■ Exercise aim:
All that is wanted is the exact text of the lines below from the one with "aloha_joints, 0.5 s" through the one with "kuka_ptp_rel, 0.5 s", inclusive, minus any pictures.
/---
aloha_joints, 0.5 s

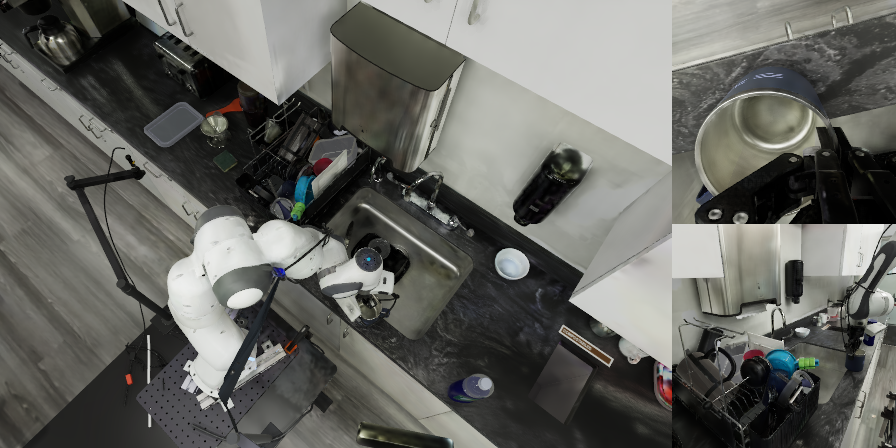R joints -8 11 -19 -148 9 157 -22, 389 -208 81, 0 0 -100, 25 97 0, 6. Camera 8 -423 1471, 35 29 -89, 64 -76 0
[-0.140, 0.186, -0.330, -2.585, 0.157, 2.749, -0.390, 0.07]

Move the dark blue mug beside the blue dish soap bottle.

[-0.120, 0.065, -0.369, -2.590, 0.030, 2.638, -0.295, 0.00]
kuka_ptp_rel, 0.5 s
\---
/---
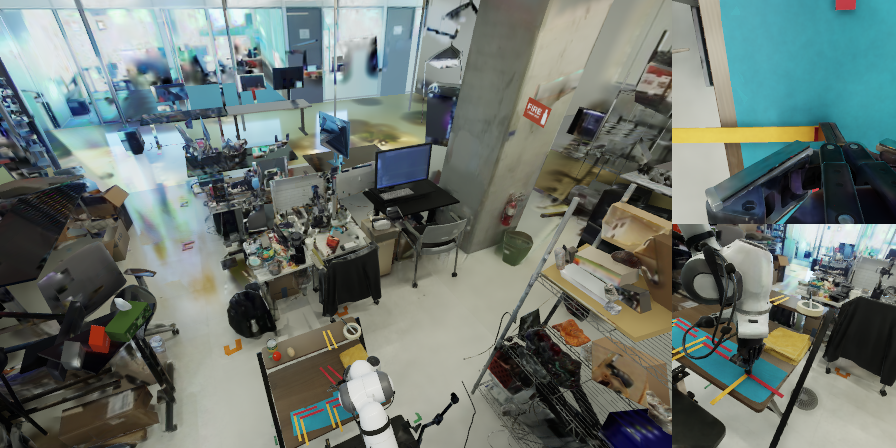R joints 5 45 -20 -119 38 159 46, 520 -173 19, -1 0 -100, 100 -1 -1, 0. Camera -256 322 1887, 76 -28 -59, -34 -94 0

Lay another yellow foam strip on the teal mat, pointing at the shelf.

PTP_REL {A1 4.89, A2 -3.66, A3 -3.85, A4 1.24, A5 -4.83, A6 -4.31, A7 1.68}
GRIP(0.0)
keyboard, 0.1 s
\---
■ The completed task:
aloha_joints, 0.5 s

R joints -8 11 -19 -148 9 157 -22, 389 -208 81, 0 0 -100, 25 97 0, 6. Camera 8 -423 1471, 35 29 -89, 64 -76 0
[-0.140, 0.186, -0.330, -2.585, 0.157, 2.749, -0.390, 0.07]

Move the dark blue mug beside the blue dish soap bottle.

[-0.120, 0.065, -0.369, -2.590, 0.030, 2.638, -0.295, 0.00]
kuka_ptp_rel, 0.5 s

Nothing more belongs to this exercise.